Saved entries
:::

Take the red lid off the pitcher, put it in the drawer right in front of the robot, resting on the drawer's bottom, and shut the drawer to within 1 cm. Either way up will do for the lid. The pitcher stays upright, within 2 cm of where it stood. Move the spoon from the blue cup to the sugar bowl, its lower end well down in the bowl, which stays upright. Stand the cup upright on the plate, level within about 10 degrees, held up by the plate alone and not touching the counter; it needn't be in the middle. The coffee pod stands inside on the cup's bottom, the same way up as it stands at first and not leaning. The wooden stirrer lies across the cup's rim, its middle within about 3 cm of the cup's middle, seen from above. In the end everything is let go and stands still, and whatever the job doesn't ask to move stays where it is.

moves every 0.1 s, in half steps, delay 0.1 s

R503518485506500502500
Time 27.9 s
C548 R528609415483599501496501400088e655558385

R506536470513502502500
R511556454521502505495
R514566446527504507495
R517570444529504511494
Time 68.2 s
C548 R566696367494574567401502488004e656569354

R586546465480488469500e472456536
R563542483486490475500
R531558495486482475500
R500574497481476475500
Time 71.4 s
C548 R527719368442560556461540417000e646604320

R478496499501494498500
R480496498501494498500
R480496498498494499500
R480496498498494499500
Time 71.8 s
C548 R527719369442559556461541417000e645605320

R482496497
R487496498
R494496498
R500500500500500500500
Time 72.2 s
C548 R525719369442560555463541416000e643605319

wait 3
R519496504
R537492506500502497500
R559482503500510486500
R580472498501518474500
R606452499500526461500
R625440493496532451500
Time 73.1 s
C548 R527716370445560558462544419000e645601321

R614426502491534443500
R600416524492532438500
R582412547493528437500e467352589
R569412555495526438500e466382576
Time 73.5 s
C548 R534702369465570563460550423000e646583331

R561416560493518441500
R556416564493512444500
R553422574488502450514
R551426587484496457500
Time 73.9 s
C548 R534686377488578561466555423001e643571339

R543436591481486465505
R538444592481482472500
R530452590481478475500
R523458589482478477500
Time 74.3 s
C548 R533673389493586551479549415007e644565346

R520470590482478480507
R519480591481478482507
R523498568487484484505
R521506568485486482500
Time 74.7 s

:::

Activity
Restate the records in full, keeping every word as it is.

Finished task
Take the red lid off the pitcher, put it in the drawer right in front of the robot, resting on the drawer's bottom, and shut the drawer to within 1 cm. Either way up will do for the lid. The pitcher stays upright, within 2 cm of where it stood. Move the spoon from the blue cup to the sugar bowl, its lower end well down in the bowl, which stays upright. Stand the cup upright on the plate, level within about 10 degrees, held up by the plate alone and not touching the counter; it needn't be in the middle. The coffee pod stands inside on the cup's bottom, the same way up as it stands at first and not leaning. The wooden stirrer lies across the cup's rim, its middle within about 3 cm of the cup's middle, seen from above. In the end everything is let go and stands still, and whatever the job doesn't ask to move stays where it is.

moves every 0.1 s, in half steps, delay 0.1 s

R503518485506500502500
Time 27.9 s
C548 R528609415483599501496501400088e655558385

R506536470513502502500
R511556454521502505495
R514566446527504507495
R517570444529504511494
Time 68.2 s
C548 R566696367494574567401502488004e656569354

R586546465480488469500e472456536
R563542483486490475500
R531558495486482475500
R500574497481476475500
Time 71.4 s
C548 R527719368442560556461540417000e646604320

R478496499501494498500
R480496498501494498500
R480496498498494499500
R480496498498494499500
Time 71.8 s
C548 R527719369442559556461541417000e645605320

R482496497
R487496498
R494496498
R500500500500500500500
Time 72.2 s
C548 R525719369442560555463541416000e643605319

wait 3
R519496504
R537492506500502497500
R559482503500510486500
R580472498501518474500
R606452499500526461500
R625440493496532451500
Time 73.1 s
C548 R527716370445560558462544419000e645601321

R614426502491534443500
R600416524492532438500
R582412547493528437500e467352589
R569412555495526438500e466382576
Time 73.5 s
C548 R534702369465570563460550423000e646583331

R561416560493518441500
R556416564493512444500
R553422574488502450514
R551426587484496457500
Time 73.9 s
C548 R534686377488578561466555423001e643571339

R543436591481486465505
R538444592481482472500
R530452590481478475500
R523458589482478477500
Time 74.3 s
C548 R533673389493586551479549415007e644565346

R520470590482478480507
R519480591481478482507
R523498568487484484505
R521506568485486482500
Time 74.7 s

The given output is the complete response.